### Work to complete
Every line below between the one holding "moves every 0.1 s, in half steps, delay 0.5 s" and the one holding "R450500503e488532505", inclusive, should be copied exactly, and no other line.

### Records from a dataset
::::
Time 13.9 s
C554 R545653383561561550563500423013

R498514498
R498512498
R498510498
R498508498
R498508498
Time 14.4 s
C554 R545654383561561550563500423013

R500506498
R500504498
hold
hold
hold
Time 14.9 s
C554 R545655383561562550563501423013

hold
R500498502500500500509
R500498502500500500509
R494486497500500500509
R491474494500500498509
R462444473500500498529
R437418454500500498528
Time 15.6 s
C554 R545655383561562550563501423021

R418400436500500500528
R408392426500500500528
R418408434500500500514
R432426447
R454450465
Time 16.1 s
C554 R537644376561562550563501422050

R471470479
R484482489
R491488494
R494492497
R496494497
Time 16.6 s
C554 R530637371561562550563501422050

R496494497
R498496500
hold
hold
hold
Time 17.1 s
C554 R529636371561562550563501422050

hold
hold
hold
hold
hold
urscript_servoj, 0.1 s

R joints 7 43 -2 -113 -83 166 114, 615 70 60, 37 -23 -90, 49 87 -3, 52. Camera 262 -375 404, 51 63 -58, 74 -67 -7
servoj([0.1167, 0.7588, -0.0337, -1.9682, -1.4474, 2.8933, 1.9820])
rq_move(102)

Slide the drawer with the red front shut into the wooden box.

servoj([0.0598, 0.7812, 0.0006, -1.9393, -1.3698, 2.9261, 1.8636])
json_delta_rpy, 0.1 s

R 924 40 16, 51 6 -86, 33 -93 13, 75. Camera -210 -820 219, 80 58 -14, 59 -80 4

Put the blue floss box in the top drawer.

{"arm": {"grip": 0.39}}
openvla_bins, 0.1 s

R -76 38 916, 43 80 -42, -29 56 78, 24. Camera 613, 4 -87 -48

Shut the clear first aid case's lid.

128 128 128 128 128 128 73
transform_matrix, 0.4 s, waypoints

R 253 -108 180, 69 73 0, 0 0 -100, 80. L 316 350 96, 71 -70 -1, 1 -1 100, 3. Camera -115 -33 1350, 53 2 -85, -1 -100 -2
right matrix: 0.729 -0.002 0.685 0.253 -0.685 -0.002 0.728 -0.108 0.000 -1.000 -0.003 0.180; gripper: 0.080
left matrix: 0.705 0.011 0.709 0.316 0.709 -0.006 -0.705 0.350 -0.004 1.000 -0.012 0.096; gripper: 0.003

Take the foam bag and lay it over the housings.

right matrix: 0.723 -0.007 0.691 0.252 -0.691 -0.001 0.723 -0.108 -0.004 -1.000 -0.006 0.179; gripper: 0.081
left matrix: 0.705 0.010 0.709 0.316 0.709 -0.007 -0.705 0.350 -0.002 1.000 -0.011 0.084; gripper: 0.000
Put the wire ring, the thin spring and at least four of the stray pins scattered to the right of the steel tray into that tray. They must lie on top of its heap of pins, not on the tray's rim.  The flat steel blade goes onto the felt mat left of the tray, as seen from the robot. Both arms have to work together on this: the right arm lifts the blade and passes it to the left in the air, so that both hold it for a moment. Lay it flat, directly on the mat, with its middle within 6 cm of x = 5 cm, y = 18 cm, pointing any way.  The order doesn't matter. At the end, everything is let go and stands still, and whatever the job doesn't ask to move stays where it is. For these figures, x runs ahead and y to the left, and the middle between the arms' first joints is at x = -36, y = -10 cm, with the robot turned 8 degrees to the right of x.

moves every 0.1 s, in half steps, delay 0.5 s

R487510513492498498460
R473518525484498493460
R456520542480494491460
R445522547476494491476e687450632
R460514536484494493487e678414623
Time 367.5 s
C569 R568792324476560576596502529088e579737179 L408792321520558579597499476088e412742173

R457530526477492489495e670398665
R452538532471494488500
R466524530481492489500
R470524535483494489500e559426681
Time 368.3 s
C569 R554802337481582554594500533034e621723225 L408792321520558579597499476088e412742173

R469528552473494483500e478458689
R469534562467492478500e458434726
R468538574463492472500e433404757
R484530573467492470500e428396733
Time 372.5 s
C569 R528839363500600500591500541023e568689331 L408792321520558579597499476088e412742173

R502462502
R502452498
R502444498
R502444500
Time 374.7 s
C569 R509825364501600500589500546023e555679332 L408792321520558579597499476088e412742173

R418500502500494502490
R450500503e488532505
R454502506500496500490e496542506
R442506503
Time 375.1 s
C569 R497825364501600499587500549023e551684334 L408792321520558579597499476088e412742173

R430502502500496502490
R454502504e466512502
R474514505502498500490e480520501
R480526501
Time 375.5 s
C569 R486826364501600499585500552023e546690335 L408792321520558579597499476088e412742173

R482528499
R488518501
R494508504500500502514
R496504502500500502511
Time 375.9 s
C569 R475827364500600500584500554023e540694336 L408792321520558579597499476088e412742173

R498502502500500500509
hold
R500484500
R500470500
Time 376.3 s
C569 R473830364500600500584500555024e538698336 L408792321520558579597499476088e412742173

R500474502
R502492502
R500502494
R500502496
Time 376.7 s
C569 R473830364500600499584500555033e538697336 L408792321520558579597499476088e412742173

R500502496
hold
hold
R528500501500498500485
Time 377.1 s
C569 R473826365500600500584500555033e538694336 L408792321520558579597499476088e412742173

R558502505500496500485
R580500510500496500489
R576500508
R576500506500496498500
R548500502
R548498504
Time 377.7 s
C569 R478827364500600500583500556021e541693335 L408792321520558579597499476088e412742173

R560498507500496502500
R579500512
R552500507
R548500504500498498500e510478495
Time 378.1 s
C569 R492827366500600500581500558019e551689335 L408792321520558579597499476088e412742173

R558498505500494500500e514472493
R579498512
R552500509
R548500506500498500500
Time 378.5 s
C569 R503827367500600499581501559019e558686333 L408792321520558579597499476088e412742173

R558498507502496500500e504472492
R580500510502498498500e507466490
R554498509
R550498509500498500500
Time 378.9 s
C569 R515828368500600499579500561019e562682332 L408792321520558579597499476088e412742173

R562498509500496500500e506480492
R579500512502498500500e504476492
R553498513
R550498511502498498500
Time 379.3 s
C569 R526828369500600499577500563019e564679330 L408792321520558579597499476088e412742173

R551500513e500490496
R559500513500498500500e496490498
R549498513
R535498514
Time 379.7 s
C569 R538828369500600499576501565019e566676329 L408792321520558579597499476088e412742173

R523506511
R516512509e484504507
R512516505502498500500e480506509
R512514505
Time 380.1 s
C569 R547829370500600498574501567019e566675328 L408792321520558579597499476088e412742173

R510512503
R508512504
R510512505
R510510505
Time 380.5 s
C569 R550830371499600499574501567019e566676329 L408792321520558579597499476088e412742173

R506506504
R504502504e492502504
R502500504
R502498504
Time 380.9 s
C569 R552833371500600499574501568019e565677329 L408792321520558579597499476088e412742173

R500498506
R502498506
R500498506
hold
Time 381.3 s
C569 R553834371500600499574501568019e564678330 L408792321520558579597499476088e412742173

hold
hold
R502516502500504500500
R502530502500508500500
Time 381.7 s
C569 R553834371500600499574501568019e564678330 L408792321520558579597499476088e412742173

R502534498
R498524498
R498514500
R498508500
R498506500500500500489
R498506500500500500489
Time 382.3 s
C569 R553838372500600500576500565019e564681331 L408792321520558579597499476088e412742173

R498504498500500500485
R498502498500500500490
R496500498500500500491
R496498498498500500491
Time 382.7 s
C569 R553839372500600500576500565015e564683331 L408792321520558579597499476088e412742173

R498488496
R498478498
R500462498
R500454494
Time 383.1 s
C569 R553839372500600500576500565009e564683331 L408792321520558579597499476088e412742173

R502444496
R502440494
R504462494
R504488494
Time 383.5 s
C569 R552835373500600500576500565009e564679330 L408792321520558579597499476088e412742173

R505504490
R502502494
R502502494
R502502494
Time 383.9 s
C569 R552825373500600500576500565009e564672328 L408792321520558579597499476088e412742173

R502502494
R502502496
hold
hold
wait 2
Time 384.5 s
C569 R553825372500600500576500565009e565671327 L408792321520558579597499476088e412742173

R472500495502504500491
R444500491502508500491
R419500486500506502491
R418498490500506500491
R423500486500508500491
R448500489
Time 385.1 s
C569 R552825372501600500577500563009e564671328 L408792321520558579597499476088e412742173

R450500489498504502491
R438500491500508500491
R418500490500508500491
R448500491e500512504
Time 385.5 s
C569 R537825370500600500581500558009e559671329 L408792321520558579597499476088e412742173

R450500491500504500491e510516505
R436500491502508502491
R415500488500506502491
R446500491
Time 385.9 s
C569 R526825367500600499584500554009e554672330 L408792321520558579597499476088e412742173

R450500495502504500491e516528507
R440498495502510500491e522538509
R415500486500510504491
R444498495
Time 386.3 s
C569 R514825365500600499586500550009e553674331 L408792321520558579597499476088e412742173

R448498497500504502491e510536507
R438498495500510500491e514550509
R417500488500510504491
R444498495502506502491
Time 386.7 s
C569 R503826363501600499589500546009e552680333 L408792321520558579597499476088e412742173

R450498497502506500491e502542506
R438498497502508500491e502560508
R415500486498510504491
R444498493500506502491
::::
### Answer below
moves every 0.1 s, in half steps, delay 0.5 s

R487510513492498498460
R473518525484498493460
R456520542480494491460
R445522547476494491476e687450632
R460514536484494493487e678414623
Time 367.5 s
C569 R568792324476560576596502529088e579737179 L408792321520558579597499476088e412742173

R457530526477492489495e670398665
R452538532471494488500
R466524530481492489500
R470524535483494489500e559426681
Time 368.3 s
C569 R554802337481582554594500533034e621723225 L408792321520558579597499476088e412742173

R469528552473494483500e478458689
R469534562467492478500e458434726
R468538574463492472500e433404757
R484530573467492470500e428396733
Time 372.5 s
C569 R528839363500600500591500541023e568689331 L408792321520558579597499476088e412742173

R502462502
R502452498
R502444498
R502444500
Time 374.7 s
C569 R509825364501600500589500546023e555679332 L408792321520558579597499476088e412742173

R418500502500494502490
R450500503e488532505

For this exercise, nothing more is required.